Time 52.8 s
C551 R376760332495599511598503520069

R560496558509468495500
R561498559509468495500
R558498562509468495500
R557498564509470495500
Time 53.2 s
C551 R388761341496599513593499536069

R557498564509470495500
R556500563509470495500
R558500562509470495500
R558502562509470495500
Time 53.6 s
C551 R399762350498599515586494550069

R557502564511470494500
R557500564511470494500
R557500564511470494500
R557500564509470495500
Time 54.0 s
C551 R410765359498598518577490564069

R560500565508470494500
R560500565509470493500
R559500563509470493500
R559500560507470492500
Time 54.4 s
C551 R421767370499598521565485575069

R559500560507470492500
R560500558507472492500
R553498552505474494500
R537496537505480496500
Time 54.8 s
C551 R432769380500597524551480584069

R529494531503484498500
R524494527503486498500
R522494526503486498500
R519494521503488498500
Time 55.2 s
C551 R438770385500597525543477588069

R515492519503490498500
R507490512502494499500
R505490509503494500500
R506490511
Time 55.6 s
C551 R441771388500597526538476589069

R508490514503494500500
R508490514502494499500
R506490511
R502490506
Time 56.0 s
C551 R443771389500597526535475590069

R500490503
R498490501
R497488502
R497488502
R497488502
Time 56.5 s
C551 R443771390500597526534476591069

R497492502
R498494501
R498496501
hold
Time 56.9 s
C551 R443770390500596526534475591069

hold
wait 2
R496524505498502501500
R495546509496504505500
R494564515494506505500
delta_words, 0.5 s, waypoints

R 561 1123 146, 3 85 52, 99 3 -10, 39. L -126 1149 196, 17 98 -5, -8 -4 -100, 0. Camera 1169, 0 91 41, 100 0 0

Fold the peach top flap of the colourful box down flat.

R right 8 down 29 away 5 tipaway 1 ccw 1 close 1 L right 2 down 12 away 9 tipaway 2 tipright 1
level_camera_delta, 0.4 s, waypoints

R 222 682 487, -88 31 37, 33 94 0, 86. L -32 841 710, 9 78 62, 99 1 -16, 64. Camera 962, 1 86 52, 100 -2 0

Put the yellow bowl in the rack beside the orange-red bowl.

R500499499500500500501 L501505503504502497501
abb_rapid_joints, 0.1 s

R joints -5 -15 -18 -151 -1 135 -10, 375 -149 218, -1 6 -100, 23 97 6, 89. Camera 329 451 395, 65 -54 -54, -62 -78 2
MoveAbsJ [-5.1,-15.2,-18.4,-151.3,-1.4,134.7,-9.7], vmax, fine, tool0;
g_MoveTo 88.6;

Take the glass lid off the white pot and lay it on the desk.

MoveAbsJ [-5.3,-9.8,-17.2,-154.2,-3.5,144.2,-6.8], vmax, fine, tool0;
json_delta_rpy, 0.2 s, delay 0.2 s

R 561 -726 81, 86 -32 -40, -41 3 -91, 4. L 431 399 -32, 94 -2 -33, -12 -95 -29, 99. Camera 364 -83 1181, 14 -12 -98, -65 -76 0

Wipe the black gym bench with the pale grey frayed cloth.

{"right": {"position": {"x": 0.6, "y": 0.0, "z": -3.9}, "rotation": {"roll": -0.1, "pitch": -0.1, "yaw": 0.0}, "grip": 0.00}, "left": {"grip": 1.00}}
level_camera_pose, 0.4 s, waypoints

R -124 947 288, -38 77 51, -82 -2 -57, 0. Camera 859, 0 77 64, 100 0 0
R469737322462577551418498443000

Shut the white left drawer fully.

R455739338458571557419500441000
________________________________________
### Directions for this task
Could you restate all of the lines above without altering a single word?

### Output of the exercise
Time 52.8 s
C551 R376760332495599511598503520069

R560496558509468495500
R561498559509468495500
R558498562509468495500
R557498564509470495500
Time 53.2 s
C551 R388761341496599513593499536069

R557498564509470495500
R556500563509470495500
R558500562509470495500
R558502562509470495500
Time 53.6 s
C551 R399762350498599515586494550069

R557502564511470494500
R557500564511470494500
R557500564511470494500
R557500564509470495500
Time 54.0 s
C551 R410765359498598518577490564069

R560500565508470494500
R560500565509470493500
R559500563509470493500
R559500560507470492500
Time 54.4 s
C551 R421767370499598521565485575069

R559500560507470492500
R560500558507472492500
R553498552505474494500
R537496537505480496500
Time 54.8 s
C551 R432769380500597524551480584069

R529494531503484498500
R524494527503486498500
R522494526503486498500
R519494521503488498500
Time 55.2 s
C551 R438770385500597525543477588069

R515492519503490498500
R507490512502494499500
R505490509503494500500
R506490511
Time 55.6 s
C551 R441771388500597526538476589069

R508490514503494500500
R508490514502494499500
R506490511
R502490506
Time 56.0 s
C551 R443771389500597526535475590069

R500490503
R498490501
R497488502
R497488502
R497488502
Time 56.5 s
C551 R443771390500597526534476591069

R497492502
R498494501
R498496501
hold
Time 56.9 s
C551 R443770390500596526534475591069

hold
wait 2
R496524505498502501500
R495546509496504505500
R494564515494506505500
delta_words, 0.5 s, waypoints

R 561 1123 146, 3 85 52, 99 3 -10, 39. L -126 1149 196, 17 98 -5, -8 -4 -100, 0. Camera 1169, 0 91 41, 100 0 0

Fold the peach top flap of the colourful box down flat.

R right 8 down 29 away 5 tipaway 1 ccw 1 close 1 L right 2 down 12 away 9 tipaway 2 tipright 1
level_camera_delta, 0.4 s, waypoints

R 222 682 487, -88 31 37, 33 94 0, 86. L -32 841 710, 9 78 62, 99 1 -16, 64. Camera 962, 1 86 52, 100 -2 0

Put the yellow bowl in the rack beside the orange-red bowl.

R500499499500500500501 L501505503504502497501
abb_rapid_joints, 0.1 s

R joints -5 -15 -18 -151 -1 135 -10, 375 -149 218, -1 6 -100, 23 97 6, 89. Camera 329 451 395, 65 -54 -54, -62 -78 2
MoveAbsJ [-5.1,-15.2,-18.4,-151.3,-1.4,134.7,-9.7], vmax, fine, tool0;
g_MoveTo 88.6;

Take the glass lid off the white pot and lay it on the desk.

MoveAbsJ [-5.3,-9.8,-17.2,-154.2,-3.5,144.2,-6.8], vmax, fine, tool0;
json_delta_rpy, 0.2 s, delay 0.2 s

R 561 -726 81, 86 -32 -40, -41 3 -91, 4. L 431 399 -32, 94 -2 -33, -12 -95 -29, 99. Camera 364 -83 1181, 14 -12 -98, -65 -76 0

Wipe the black gym bench with the pale grey frayed cloth.

{"right": {"position": {"x": 0.6, "y": 0.0, "z": -3.9}, "rotation": {"roll": -0.1, "pitch": -0.1, "yaw": 0.0}, "grip": 0.00}, "left": {"grip": 1.00}}
level_camera_pose, 0.4 s, waypoints

R -124 947 288, -38 77 51, -82 -2 -57, 0. Camera 859, 0 77 64, 100 0 0
R469737322462577551418498443000

Shut the white left drawer fully.

R455739338458571557419500441000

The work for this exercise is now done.